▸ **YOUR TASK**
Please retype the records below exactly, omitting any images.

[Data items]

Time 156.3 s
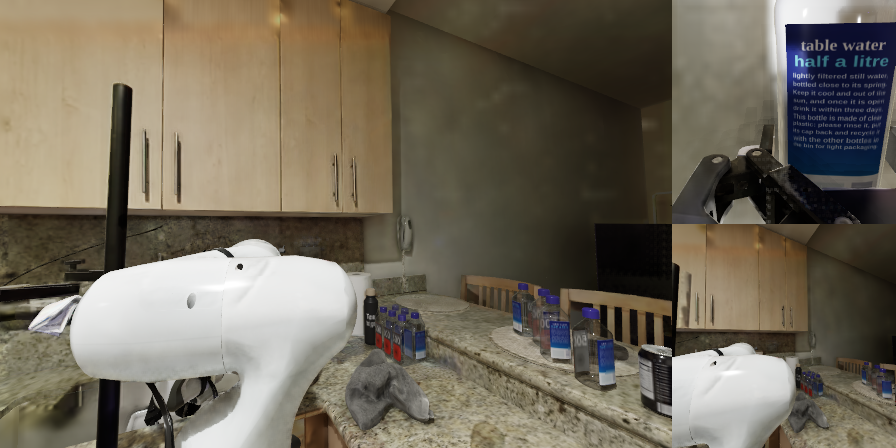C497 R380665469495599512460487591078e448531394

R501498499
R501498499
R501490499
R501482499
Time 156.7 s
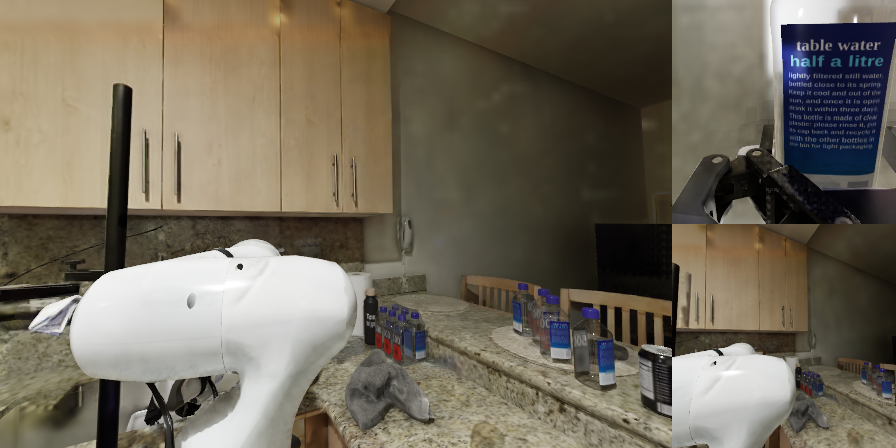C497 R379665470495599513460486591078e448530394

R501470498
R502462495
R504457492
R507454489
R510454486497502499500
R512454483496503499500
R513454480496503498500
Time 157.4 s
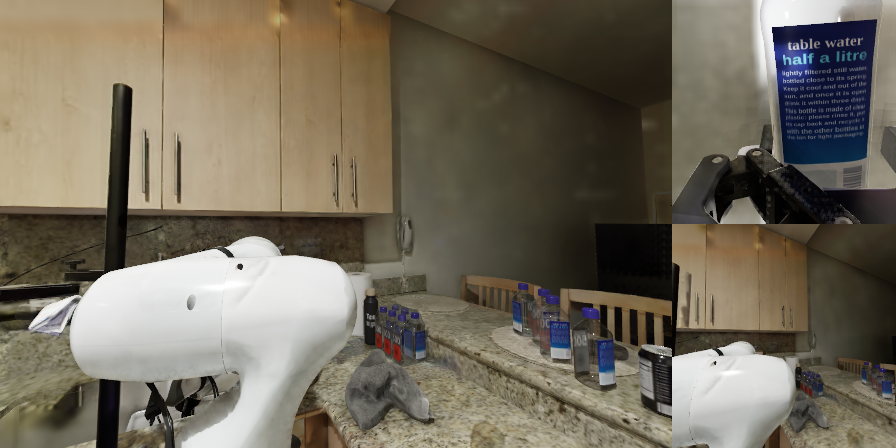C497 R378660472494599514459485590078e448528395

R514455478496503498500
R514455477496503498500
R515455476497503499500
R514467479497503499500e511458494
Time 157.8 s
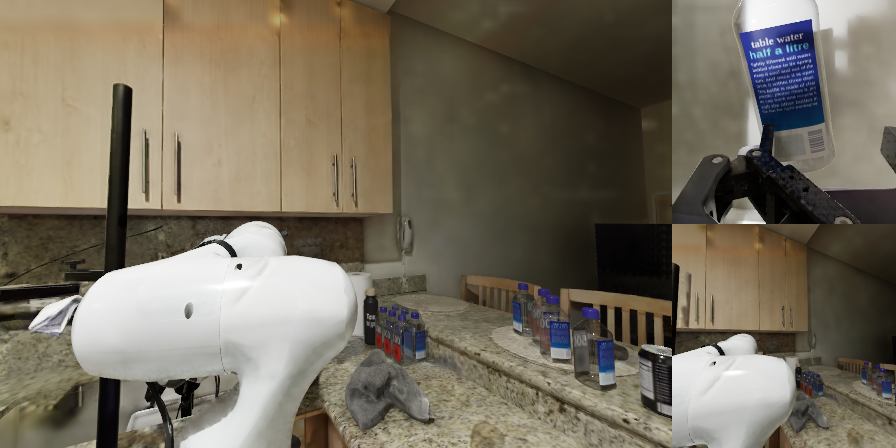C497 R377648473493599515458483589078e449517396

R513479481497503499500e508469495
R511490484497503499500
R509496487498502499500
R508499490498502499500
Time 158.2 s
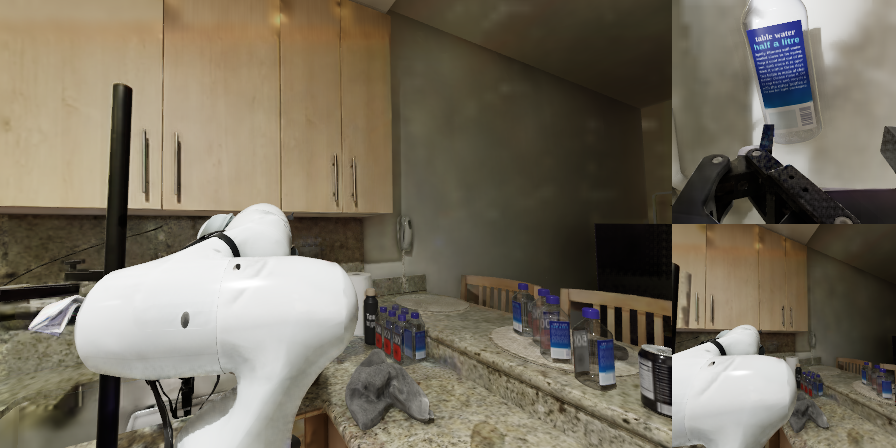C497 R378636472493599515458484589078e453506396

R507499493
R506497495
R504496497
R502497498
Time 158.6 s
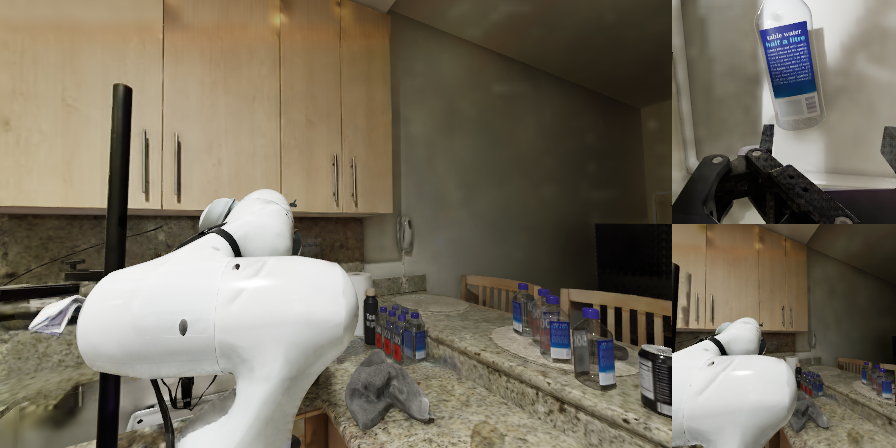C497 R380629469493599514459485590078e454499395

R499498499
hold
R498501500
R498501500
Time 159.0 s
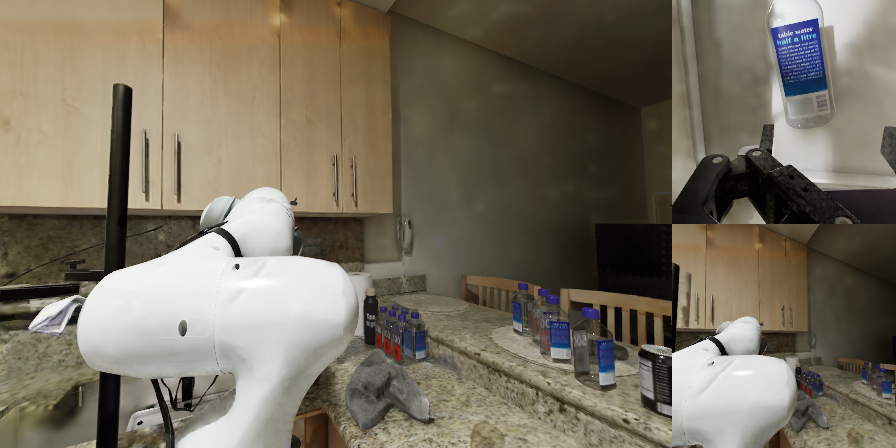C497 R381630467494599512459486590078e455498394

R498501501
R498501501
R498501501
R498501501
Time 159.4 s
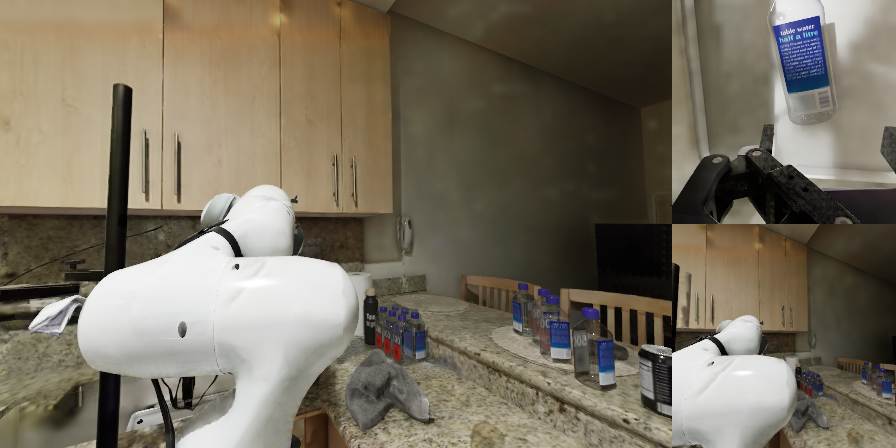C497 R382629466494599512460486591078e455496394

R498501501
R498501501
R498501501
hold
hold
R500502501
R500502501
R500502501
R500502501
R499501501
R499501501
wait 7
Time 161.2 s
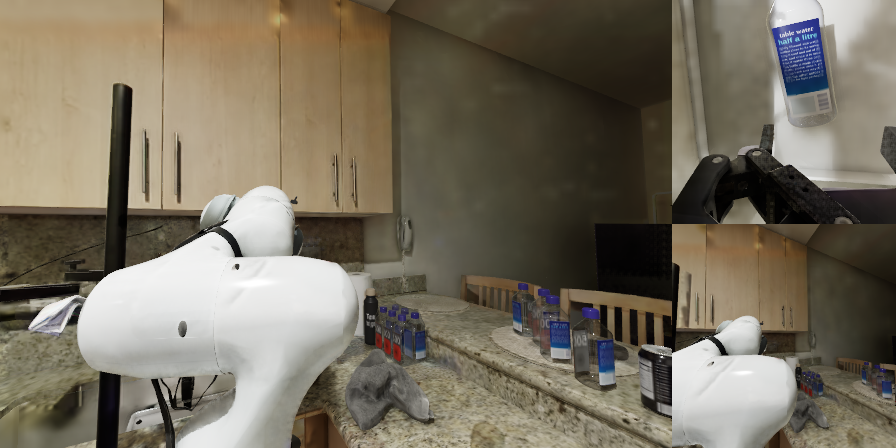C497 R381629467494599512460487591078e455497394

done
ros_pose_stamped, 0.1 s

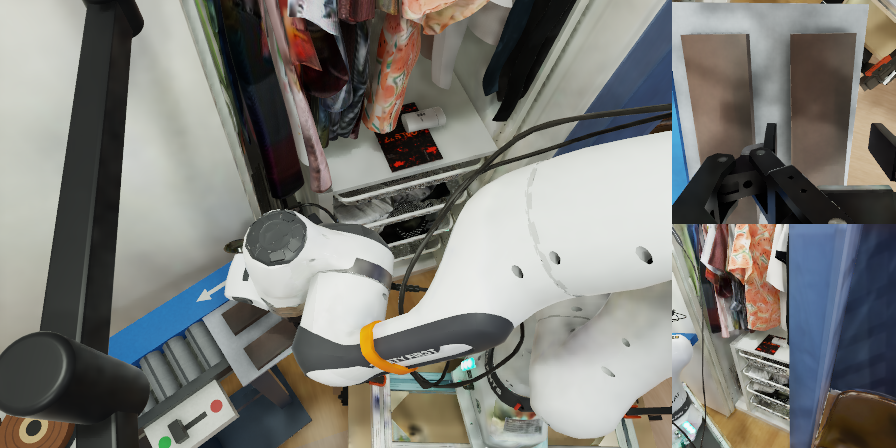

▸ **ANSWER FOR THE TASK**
Time 156.3 s
C497 R380665469495599512460487591078e448531394

R501498499
R501498499
R501490499
R501482499
Time 156.7 s
C497 R379665470495599513460486591078e448530394

R501470498
R502462495
R504457492
R507454489
R510454486497502499500
R512454483496503499500
R513454480496503498500
Time 157.4 s
C497 R378660472494599514459485590078e448528395

R514455478496503498500
R514455477496503498500
R515455476497503499500
R514467479497503499500e511458494
Time 157.8 s
C497 R377648473493599515458483589078e449517396

R513479481497503499500e508469495
R511490484497503499500
R509496487498502499500
R508499490498502499500
Time 158.2 s
C497 R378636472493599515458484589078e453506396

R507499493
R506497495
R504496497
R502497498
Time 158.6 s
C497 R380629469493599514459485590078e454499395

R499498499
hold
R498501500
R498501500
Time 159.0 s
C497 R381630467494599512459486590078e455498394

R498501501
R498501501
R498501501
R498501501
Time 159.4 s
C497 R382629466494599512460486591078e455496394

R498501501
R498501501
R498501501
hold
hold
R500502501
R500502501
R500502501
R500502501
R499501501
R499501501
wait 7
Time 161.2 s
C497 R381629467494599512460487591078e455497394

done
ros_pose_stamped, 0.1 s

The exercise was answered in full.